— Что это? — спросил он у Нисбета.
Нисбет резко тряхнул головой и поспешил к окну. Занавески были уже опущены, но он снова их отдернул и выглянул наружу.
Помнишь изображение Пандемониума в издании «Потерянного рая», принадлежащем моему отцу? Если нет, то отыщи его в моем кабинете, ибо тогда ты получишь некоторое представление об открывшемся перед нами зрелище. Поначалу мне показалось, что земля пылает, поскольку за вереницей облетевших деревьев в конце сада нельзя было различить ничего, кроме языков пламени, облаков черного дыма и густого желтоватого пара, который перемещался понизу туда и сюда, словно не имел сил подняться в воздух. Когда мои глаза немного привыкли к сумраку, я различил огромные черные насыпи, напоминающие горы; силуэты высоких труб и паровозы с большими колесами для перевозки угля; скопления сараев, домиков и конюшен, возведенных как попало, без видимого плана и заботы о привлекательном виде, вроде булавок, натыканных в булавочницу.
В центре располагались три или четыре ревущие печи, окруженные сетью рельсов, на которых выстроились груженые платформы — перевозившие, вероятно, всего лишь куски известняка, однако выглядевшие так, словно они доставляли в ад проклятые души (это впечатление усиливалось ритмичным стуком двигателей, выбивавшим, казалось, мрачный и зловещий похоронный марш). Пока мы смотрели, к печам со всех сторон продолжали сбегаться люди. Они кричали, бросали инструменты и ведра, жестикулировали — и собирались густой толпой подле чего-то или кого-то, распростертого на земле.
Я услышал, как Нисбет пробормотал: «Проклятие!»
— Опять несчастный случай? — спросил старик.
Он продолжал сидеть и выглядел слишком испуганным, чтобы лично удостовериться в произошедшем, и только вытянулся в нашу сторону.
— Похоже на то, — ровным голосом ответил Нисбет.
— О, Эли! — воскликнул старик, качая головой.
Он сильно побледнел. Тонкая седая прядь упала ему на глаза, но он даже не попытался откинуть ее.
Нисбет опустил взгляд на свои руки и рассеянно пошевелил пальцами; а потом повернулся ко мне и, слабо улыбнувшись, произнес как можно естественнее:
— Вы убедитесь, мистер Хартрайт, что я не сильно поспособствовал писателям и книгопродавцам. — Он указал взмахом руки на полупустые полки, а затем — на многочисленные полотна, развешанные между ними. — Однако ваши собратья не могут на меня пожаловаться.

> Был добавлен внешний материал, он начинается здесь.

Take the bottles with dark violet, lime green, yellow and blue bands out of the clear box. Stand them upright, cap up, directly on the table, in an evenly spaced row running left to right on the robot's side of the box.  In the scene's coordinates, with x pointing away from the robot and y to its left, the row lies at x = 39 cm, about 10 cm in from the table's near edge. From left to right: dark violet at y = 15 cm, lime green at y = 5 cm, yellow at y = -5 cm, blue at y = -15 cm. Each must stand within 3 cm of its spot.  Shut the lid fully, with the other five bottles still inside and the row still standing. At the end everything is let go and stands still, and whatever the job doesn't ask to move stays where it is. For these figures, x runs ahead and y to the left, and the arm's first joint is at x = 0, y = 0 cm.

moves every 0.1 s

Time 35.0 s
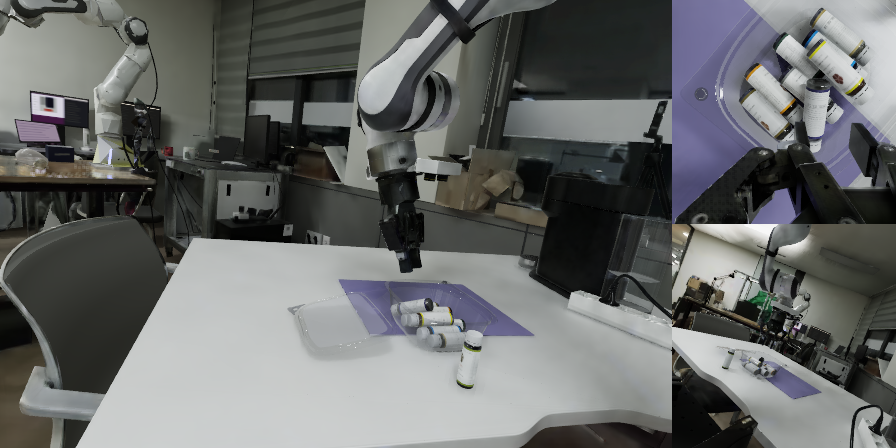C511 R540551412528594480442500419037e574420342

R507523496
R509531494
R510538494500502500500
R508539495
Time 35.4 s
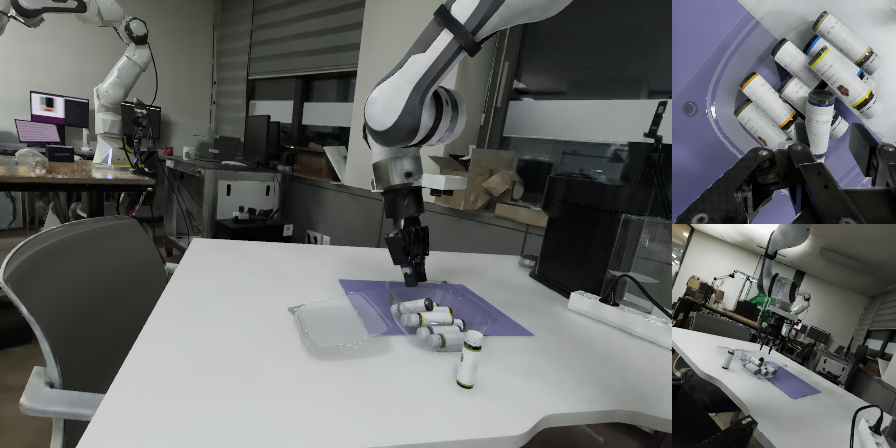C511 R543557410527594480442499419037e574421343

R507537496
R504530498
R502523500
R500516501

Оглядевшись, я увидел около тридцати картин — всевозможных размеров, выполненных в самой разной манере и технике, маслом и акварелью; а также гравюры и карандашные рисунки. Объединяла их только тема: всюду изображались механизмы либо производственные процессы.

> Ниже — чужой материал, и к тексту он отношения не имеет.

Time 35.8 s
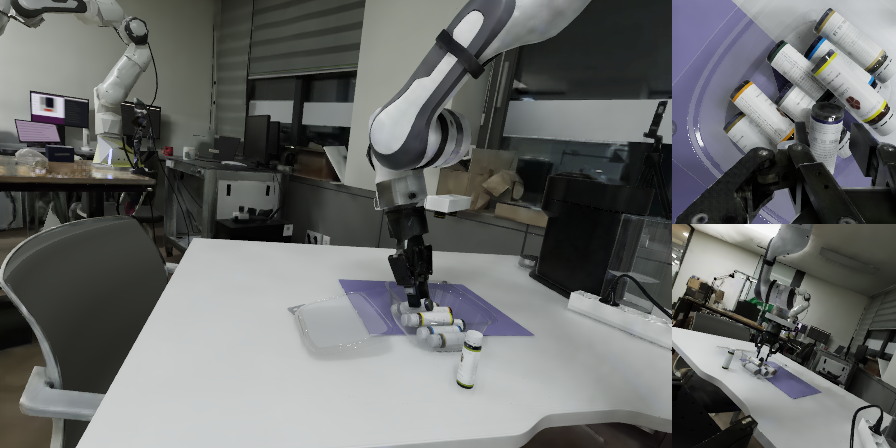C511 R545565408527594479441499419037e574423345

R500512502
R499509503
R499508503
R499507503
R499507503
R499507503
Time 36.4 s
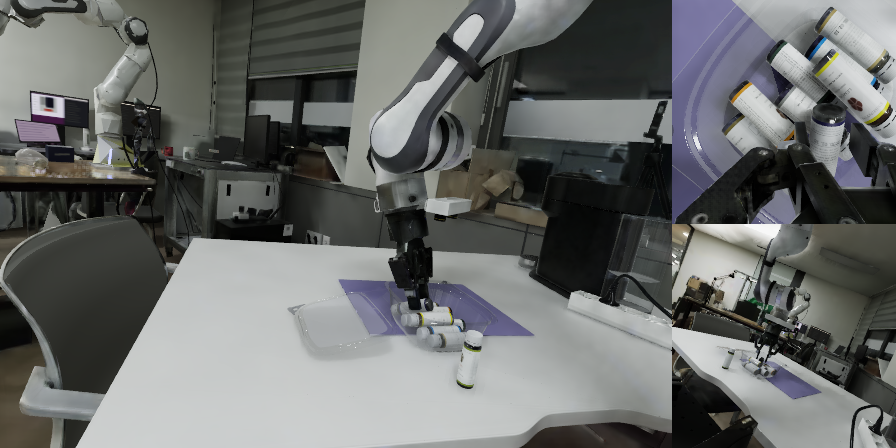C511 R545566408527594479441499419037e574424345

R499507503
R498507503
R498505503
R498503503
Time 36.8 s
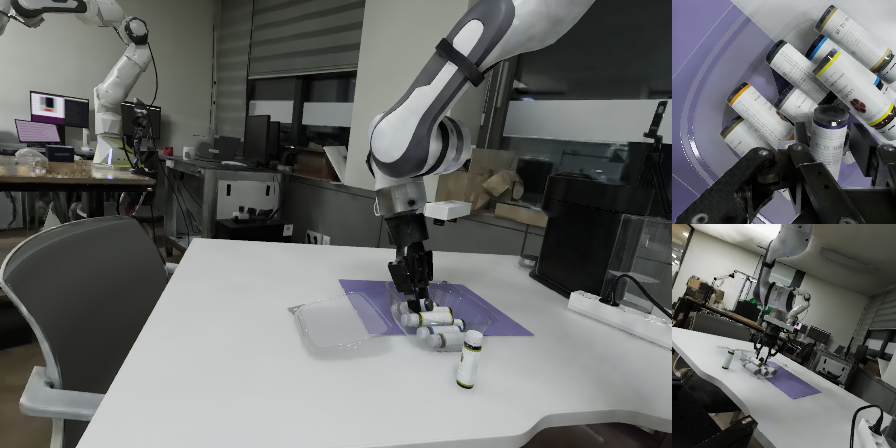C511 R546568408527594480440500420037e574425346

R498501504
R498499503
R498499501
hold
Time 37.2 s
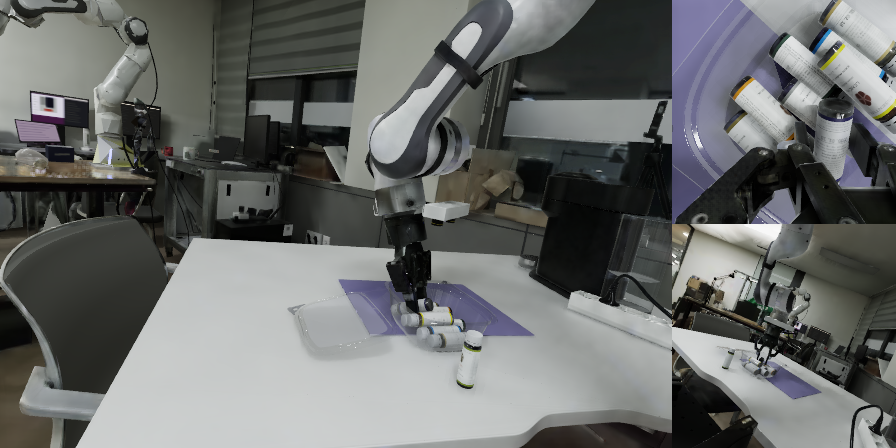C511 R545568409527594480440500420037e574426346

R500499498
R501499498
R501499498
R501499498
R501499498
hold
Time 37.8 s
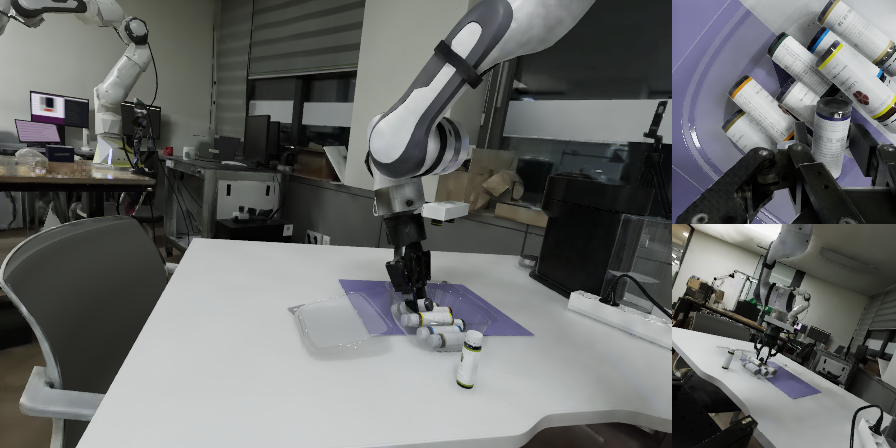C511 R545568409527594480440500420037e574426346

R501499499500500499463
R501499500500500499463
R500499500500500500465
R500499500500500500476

— Таковы мои пристрастия, — заявил Нисбет чуть насмешливо. — Пристрастия человека, ведущего дела с двумя железными дорогами и одной пароходной компанией.
— Эли, — перебил старик, прежде чем я успел ответить. — Не стоит ли вам пойти туда?

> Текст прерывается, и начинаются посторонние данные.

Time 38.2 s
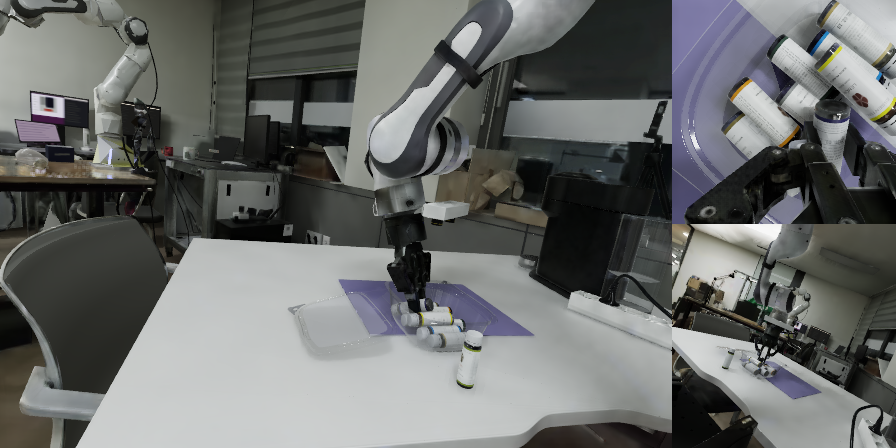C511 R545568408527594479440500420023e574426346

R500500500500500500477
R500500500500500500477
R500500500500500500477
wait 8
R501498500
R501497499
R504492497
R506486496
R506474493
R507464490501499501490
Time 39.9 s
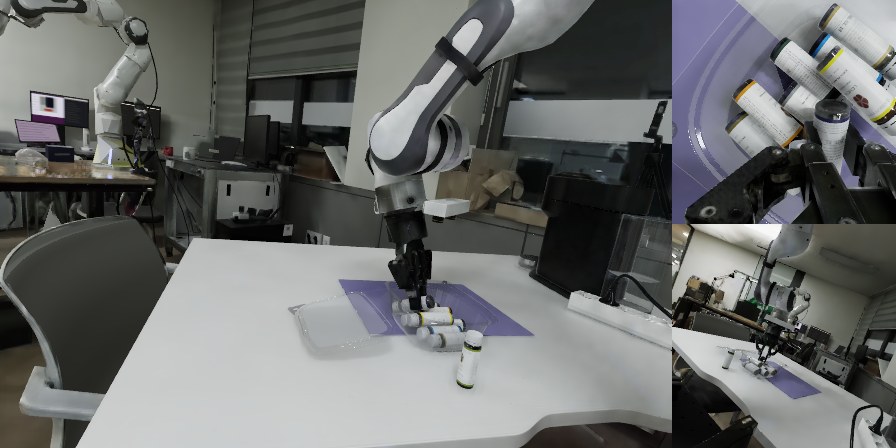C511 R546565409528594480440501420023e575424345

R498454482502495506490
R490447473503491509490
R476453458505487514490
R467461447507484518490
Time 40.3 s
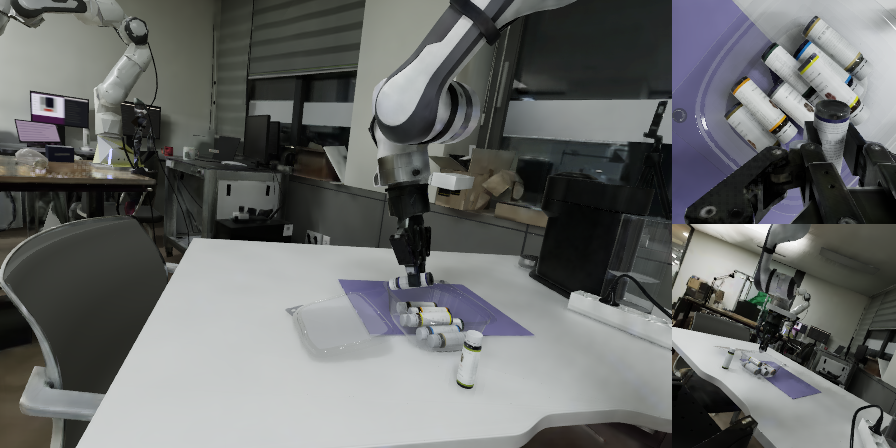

— Я не намерен суетиться, словно женщина, — спокойно ответил Нисбет. Он прищурился и снова поглядел в окно. — Там находится мастер. Там находится администратор. Там находится мистер Харкнесс. Они знают, где найти меня, если я им понадоблюсь.
Он повернулся ко мне и, взяв за локоть, подвел к полотну, висящему над камином:
— Вот, пожалуйста. Вот ваш Тернер.
Передо мной был морской пейзаж: серое штормовое море, бурлящее под ветром, и пароход, упорно борющийся с волнами. Все выглядело поразительно смазанным, даже по стандартам Тернера: волны — несколько плотных, заостренных взвихрений на сияюще-светлом фоне; корабль — расплывчатое черное пятно, единственной четкой деталью которого был столб дыма, вырывающийся из трубы. И все-таки картина производила столь сильное впечатление, что вы, казалось, ощущали дрожь палубы под ногами, чувствовали на лице холодные брызги, вдыхали удушающий запах горящего угля; а в ушах у вас отдавались стук колес и гул двигателя.
— Каково ваше мнение? — спросил Нисбет.
— Картина очень хороша.
— Вы говорите искренне?
— Да, — ответил я, немного удивленный прямотой вопроса.
— Тогда вам придется противостоять всей округе, включая моего тестя. — Он повернулся к старику — Это мистер Хартрайт, отец. Мистер Хартрайт — Сэм Блай.